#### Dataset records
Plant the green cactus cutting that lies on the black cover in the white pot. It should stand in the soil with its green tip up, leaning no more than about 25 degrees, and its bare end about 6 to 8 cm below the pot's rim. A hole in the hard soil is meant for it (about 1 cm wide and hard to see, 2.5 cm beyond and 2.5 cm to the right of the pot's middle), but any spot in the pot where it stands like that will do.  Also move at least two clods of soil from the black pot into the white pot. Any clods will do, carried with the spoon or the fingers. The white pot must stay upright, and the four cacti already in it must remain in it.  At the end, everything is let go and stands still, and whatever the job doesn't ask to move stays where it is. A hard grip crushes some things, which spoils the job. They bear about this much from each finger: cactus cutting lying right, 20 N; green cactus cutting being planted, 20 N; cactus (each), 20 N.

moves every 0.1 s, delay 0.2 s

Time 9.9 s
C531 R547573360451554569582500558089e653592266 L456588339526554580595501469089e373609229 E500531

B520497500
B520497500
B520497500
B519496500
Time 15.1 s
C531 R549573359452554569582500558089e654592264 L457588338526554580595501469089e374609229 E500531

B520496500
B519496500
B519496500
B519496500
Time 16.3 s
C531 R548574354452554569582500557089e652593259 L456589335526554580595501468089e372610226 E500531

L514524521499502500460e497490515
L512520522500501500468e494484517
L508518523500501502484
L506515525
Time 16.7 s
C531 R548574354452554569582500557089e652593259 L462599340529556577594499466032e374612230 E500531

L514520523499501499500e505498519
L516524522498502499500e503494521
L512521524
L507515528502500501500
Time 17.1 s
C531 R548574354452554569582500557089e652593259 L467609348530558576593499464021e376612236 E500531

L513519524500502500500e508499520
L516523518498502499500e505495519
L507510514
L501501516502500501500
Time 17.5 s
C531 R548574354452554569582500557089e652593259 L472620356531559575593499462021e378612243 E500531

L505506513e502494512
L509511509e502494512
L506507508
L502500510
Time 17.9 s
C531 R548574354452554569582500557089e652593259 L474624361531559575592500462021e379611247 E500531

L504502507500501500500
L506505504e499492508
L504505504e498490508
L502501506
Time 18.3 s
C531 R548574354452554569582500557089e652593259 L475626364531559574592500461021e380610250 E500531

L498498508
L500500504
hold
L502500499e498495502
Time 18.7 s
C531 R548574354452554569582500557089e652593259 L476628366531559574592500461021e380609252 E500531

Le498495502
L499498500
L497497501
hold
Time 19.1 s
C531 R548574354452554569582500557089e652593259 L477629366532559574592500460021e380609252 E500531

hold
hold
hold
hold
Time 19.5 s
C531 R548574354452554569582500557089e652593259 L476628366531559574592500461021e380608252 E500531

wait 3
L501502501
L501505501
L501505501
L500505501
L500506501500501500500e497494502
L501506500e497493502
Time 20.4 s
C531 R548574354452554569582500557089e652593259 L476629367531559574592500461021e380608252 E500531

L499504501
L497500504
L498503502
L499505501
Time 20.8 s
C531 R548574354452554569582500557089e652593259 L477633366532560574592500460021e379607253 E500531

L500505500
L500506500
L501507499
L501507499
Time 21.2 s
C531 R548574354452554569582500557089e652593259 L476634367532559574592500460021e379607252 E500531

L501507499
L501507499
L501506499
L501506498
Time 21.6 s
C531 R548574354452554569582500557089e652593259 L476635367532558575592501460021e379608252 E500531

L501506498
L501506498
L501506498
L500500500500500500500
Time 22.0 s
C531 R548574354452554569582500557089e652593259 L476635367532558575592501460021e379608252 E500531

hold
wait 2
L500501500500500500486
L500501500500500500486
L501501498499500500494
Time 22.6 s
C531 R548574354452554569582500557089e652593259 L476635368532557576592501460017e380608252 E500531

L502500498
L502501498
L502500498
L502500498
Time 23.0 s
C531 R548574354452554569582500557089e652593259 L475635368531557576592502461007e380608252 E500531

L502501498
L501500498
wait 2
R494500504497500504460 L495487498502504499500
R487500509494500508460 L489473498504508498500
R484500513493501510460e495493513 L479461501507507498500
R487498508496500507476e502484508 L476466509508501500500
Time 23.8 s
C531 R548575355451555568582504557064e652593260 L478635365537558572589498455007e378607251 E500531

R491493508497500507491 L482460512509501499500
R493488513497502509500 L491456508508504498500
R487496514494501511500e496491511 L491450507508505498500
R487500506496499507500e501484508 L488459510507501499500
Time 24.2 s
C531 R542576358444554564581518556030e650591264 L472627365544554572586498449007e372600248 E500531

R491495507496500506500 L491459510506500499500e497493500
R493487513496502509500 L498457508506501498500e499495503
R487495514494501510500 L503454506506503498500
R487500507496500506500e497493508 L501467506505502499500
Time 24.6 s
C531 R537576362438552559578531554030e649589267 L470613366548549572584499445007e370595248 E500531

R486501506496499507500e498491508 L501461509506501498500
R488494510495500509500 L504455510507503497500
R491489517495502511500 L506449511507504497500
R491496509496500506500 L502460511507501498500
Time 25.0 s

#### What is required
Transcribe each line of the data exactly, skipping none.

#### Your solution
Plant the green cactus cutting that lies on the black cover in the white pot. It should stand in the soil with its green tip up, leaning no more than about 25 degrees, and its bare end about 6 to 8 cm below the pot's rim. A hole in the hard soil is meant for it (about 1 cm wide and hard to see, 2.5 cm beyond and 2.5 cm to the right of the pot's middle), but any spot in the pot where it stands like that will do.  Also move at least two clods of soil from the black pot into the white pot. Any clods will do, carried with the spoon or the fingers. The white pot must stay upright, and the four cacti already in it must remain in it.  At the end, everything is let go and stands still, and whatever the job doesn't ask to move stays where it is. A hard grip crushes some things, which spoils the job. They bear about this much from each finger: cactus cutting lying right, 20 N; green cactus cutting being planted, 20 N; cactus (each), 20 N.

moves every 0.1 s, delay 0.2 s

Time 9.9 s
C531 R547573360451554569582500558089e653592266 L456588339526554580595501469089e373609229 E500531

B520497500
B520497500
B520497500
B519496500
Time 15.1 s
C531 R549573359452554569582500558089e654592264 L457588338526554580595501469089e374609229 E500531

B520496500
B519496500
B519496500
B519496500
Time 16.3 s
C531 R548574354452554569582500557089e652593259 L456589335526554580595501468089e372610226 E500531

L514524521499502500460e497490515
L512520522500501500468e494484517
L508518523500501502484
L506515525
Time 16.7 s
C531 R548574354452554569582500557089e652593259 L462599340529556577594499466032e374612230 E500531

L514520523499501499500e505498519
L516524522498502499500e503494521
L512521524
L507515528502500501500
Time 17.1 s
C531 R548574354452554569582500557089e652593259 L467609348530558576593499464021e376612236 E500531

L513519524500502500500e508499520
L516523518498502499500e505495519
L507510514
L501501516502500501500
Time 17.5 s
C531 R548574354452554569582500557089e652593259 L472620356531559575593499462021e378612243 E500531

L505506513e502494512
L509511509e502494512
L506507508
L502500510
Time 17.9 s
C531 R548574354452554569582500557089e652593259 L474624361531559575592500462021e379611247 E500531

L504502507500501500500
L506505504e499492508
L504505504e498490508
L502501506
Time 18.3 s
C531 R548574354452554569582500557089e652593259 L475626364531559574592500461021e380610250 E500531

L498498508
L500500504
hold
L502500499e498495502
Time 18.7 s
C531 R548574354452554569582500557089e652593259 L476628366531559574592500461021e380609252 E500531

Le498495502
L499498500
L497497501
hold
Time 19.1 s
C531 R548574354452554569582500557089e652593259 L477629366532559574592500460021e380609252 E500531

hold
hold
hold
hold
Time 19.5 s
C531 R548574354452554569582500557089e652593259 L476628366531559574592500461021e380608252 E500531

wait 3
L501502501
L501505501
L501505501
L500505501
L500506501500501500500e497494502
L501506500e497493502
Time 20.4 s
C531 R548574354452554569582500557089e652593259 L476629367531559574592500461021e380608252 E500531

L499504501
L497500504
L498503502
L499505501
Time 20.8 s
C531 R548574354452554569582500557089e652593259 L477633366532560574592500460021e379607253 E500531

L500505500
L500506500
L501507499
L501507499
Time 21.2 s
C531 R548574354452554569582500557089e652593259 L476634367532559574592500460021e379607252 E500531

L501507499
L501507499
L501506499
L501506498
Time 21.6 s
C531 R548574354452554569582500557089e652593259 L476635367532558575592501460021e379608252 E500531

L501506498
L501506498
L501506498
L500500500500500500500
Time 22.0 s
C531 R548574354452554569582500557089e652593259 L476635367532558575592501460021e379608252 E500531

hold
wait 2
L500501500500500500486
L500501500500500500486
L501501498499500500494
Time 22.6 s
C531 R548574354452554569582500557089e652593259 L476635368532557576592501460017e380608252 E500531

L502500498
L502501498
L502500498
L502500498
Time 23.0 s
C531 R548574354452554569582500557089e652593259 L475635368531557576592502461007e380608252 E500531

L502501498
L501500498
wait 2
R494500504497500504460 L495487498502504499500
R487500509494500508460 L489473498504508498500
R484500513493501510460e495493513 L479461501507507498500
R487498508496500507476e502484508 L476466509508501500500
Time 23.8 s
C531 R548575355451555568582504557064e652593260 L478635365537558572589498455007e378607251 E500531

R491493508497500507491 L482460512509501499500
R493488513497502509500 L491456508508504498500
R487496514494501511500e496491511 L491450507508505498500
R487500506496499507500e501484508 L488459510507501499500
Time 24.2 s
C531 R542576358444554564581518556030e650591264 L472627365544554572586498449007e372600248 E500531

R491495507496500506500 L491459510506500499500e497493500
R493487513496502509500 L498457508506501498500e499495503
R487495514494501510500 L503454506506503498500
R487500507496500506500e497493508 L501467506505502499500
Time 24.6 s
C531 R537576362438552559578531554030e649589267 L470613366548549572584499445007e370595248 E500531

R486501506496499507500e498491508 L501461509506501498500
R488494510495500509500 L504455510507503497500
R491489517495502511500 L506449511507504497500
R491496509496500506500 L502460511507501498500
Time 25.0 s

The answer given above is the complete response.